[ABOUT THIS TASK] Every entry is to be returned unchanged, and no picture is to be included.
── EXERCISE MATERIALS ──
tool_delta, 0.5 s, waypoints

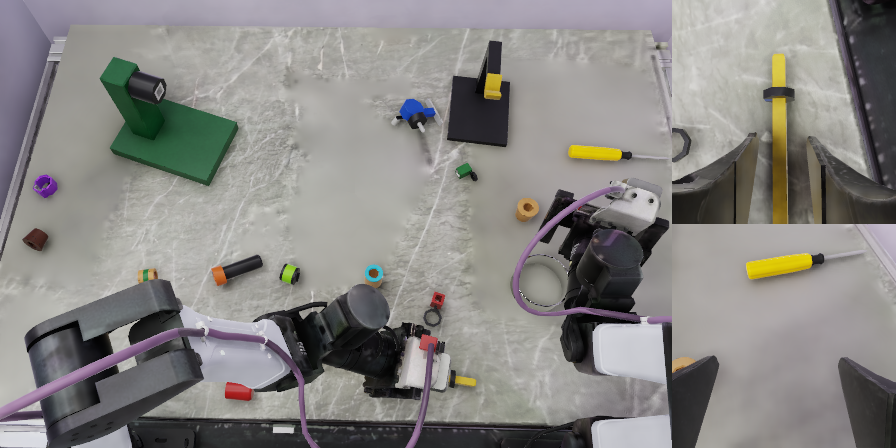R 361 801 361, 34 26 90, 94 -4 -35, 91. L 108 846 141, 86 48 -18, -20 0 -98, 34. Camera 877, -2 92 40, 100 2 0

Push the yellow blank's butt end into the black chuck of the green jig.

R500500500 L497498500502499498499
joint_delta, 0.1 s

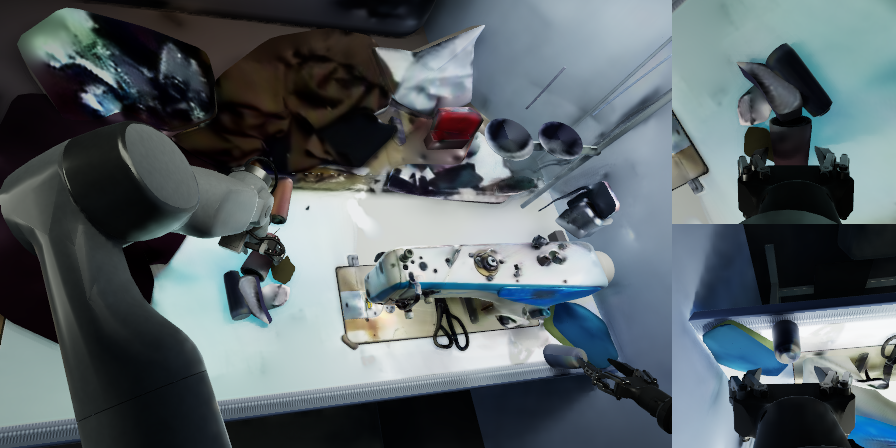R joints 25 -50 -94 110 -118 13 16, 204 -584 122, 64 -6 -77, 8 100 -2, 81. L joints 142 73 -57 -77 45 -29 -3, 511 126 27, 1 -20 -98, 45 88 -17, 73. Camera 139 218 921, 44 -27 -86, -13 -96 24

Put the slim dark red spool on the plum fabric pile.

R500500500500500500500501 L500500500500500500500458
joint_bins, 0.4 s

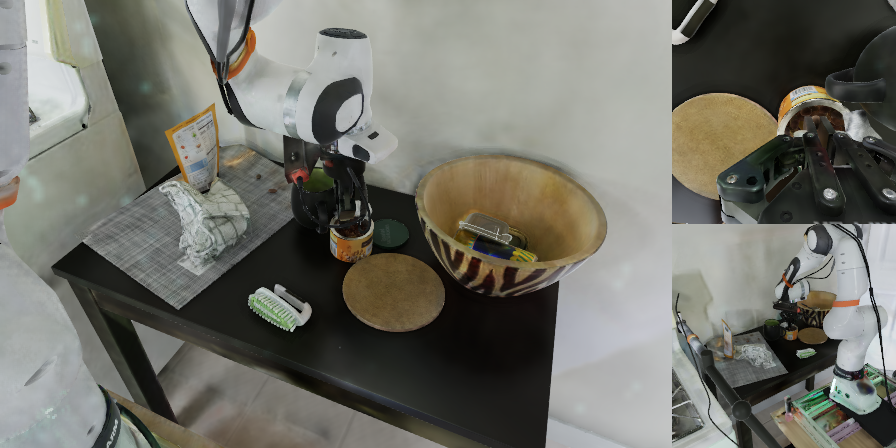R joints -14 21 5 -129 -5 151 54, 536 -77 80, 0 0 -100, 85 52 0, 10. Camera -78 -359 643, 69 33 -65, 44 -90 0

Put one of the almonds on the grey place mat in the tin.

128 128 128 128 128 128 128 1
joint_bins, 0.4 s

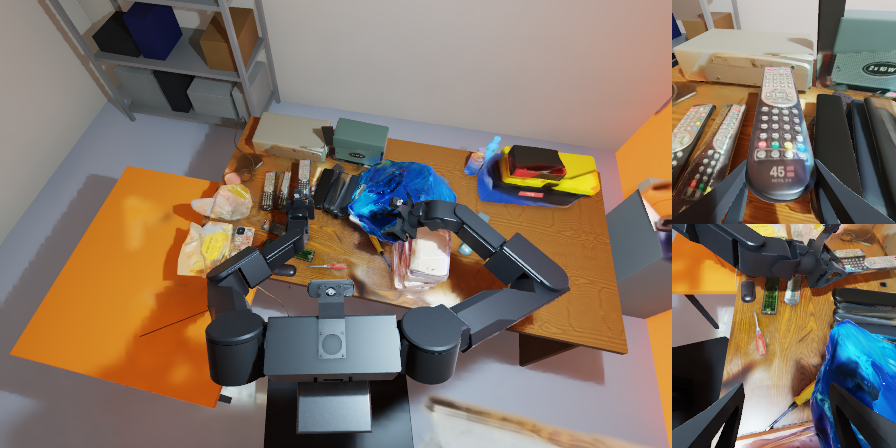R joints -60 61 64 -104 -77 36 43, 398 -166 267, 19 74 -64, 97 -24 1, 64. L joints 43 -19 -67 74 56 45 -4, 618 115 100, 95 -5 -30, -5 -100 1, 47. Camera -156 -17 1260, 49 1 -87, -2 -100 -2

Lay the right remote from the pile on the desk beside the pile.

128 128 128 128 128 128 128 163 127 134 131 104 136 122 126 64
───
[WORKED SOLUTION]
tool_delta, 0.5 s, waypoints

R 361 801 361, 34 26 90, 94 -4 -35, 91. L 108 846 141, 86 48 -18, -20 0 -98, 34. Camera 877, -2 92 40, 100 2 0

Push the yellow blank's butt end into the black chuck of the green jig.

R500500500 L497498500502499498499
joint_delta, 0.1 s

R joints 25 -50 -94 110 -118 13 16, 204 -584 122, 64 -6 -77, 8 100 -2, 81. L joints 142 73 -57 -77 45 -29 -3, 511 126 27, 1 -20 -98, 45 88 -17, 73. Camera 139 218 921, 44 -27 -86, -13 -96 24

Put the slim dark red spool on the plum fabric pile.

R500500500500500500500501 L500500500500500500500458
joint_bins, 0.4 s

R joints -14 21 5 -129 -5 151 54, 536 -77 80, 0 0 -100, 85 52 0, 10. Camera -78 -359 643, 69 33 -65, 44 -90 0

Put one of the almonds on the grey place mat in the tin.

128 128 128 128 128 128 128 1
joint_bins, 0.4 s

R joints -60 61 64 -104 -77 36 43, 398 -166 267, 19 74 -64, 97 -24 1, 64. L joints 43 -19 -67 74 56 45 -4, 618 115 100, 95 -5 -30, -5 -100 1, 47. Camera -156 -17 1260, 49 1 -87, -2 -100 -2

Lay the right remote from the pile on the desk beside the pile.

128 128 128 128 128 128 128 163 127 134 131 104 136 122 126 64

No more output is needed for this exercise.